July 9, 1997 in City
Children’s Museum Gets Downtown Site Board Selects Vacant Building On West First In ‘Growing And Changing’ Neighborhood
FROM FOR THE RECORD (Thursday, July 10, 1997): Correction Building in use: The future site of the Children’s Museum of Spokane at 1017 W. First currently is being used by the Mid-City Senior Center. An article in Wdnesday’s Spokesman-Review said otherwise.
The Children’s Museum of Spokane has found a permanent home on West First Avenue, an area of downtown known in recent years for drugs and prostitution.
But members of the museum’s board of directors said that’s an old perception.
“We actually did our homework and worked with public safety officials and city planners,” said Mary Brandt, executive director of the museum.
“That is currently one of the safest areas in the city.”
Other downtown locations considered for the museum included the remodeled Amtrak station, the old Lamonts building and the former Whiz Kids store. A search committee looked at nearly every available building in the downtown area, Brandt said.

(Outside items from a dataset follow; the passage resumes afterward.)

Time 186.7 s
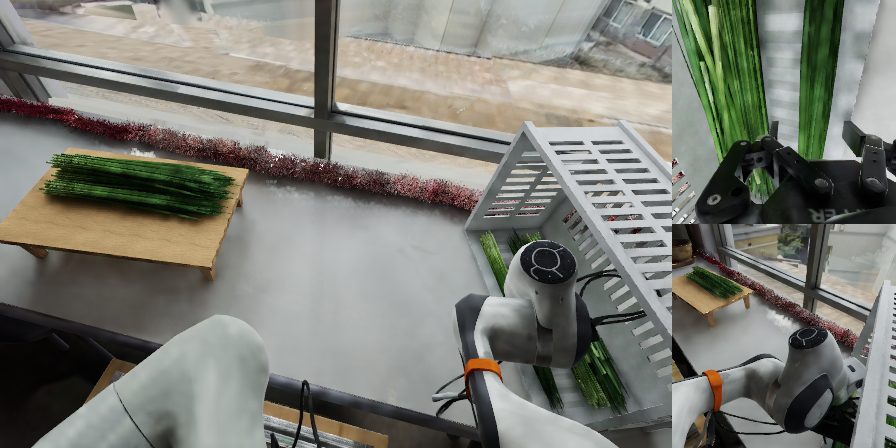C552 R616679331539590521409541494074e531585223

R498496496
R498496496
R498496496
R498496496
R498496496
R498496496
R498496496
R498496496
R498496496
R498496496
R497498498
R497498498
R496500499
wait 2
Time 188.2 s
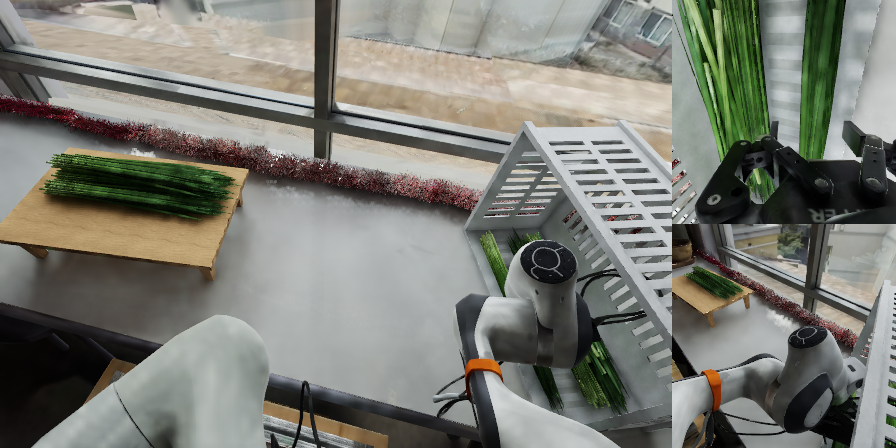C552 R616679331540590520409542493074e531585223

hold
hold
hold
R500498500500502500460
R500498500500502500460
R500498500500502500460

She said converting the vacant brick building at 1017 W. First into a children’s museum will help the neighborhood grow.
“I think it gives us an opportunity to put down roots in the community,” Brandt said. “Being a part of a vibrant neighborhood that is growing and changing and embracing us with enthusiasm is a positive for us.”

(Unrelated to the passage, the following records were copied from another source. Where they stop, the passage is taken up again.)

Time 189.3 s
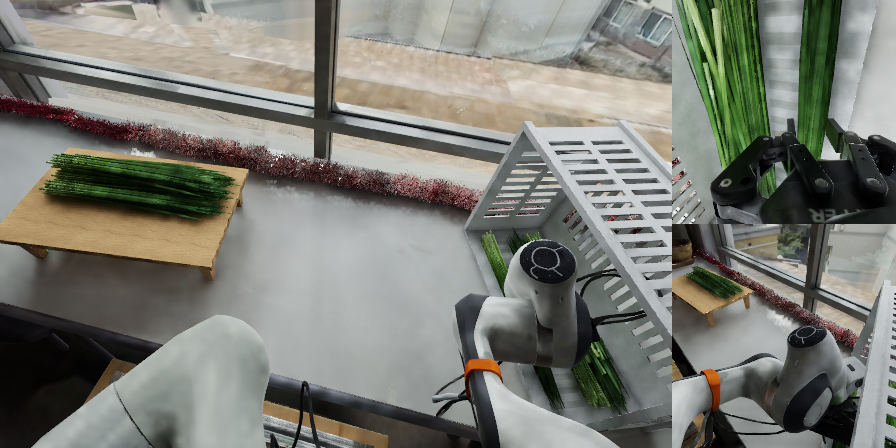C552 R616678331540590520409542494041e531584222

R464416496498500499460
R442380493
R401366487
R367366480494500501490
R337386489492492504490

Steve Mumm, a member of the board of the directors, said the museum is precisely what the low income neighborhood needs.
“This kind of educational attraction is a magnet in urban areas for kids and their families as well as businesses,” Mumm said. “Other cities have done it, and it’s been at the forefront of revitalization of urban areas.”
He said the museum has raised about 20 percent of the $500,000 it needs for operating costs, building renovations and scholarships for low-income kids.
Last year, the Children’s Museum opened for four months in temporary quarters at 222 N. Post, introducing children age 10 and younger to hands-on exhibits that ranged from a replica of a Greek village to a tornado generator.
By the end of the pilot period, more than 10,000 people - many of them adults - had visited the museum and 600 had purchased memberships, Brandt said.
Scheduled to open next spring, the museum could attract 35,000 children and adults each year, Brandt said.
Museum organizers plan a celebration at the new site on Monday from 10:30 a.m. to noon.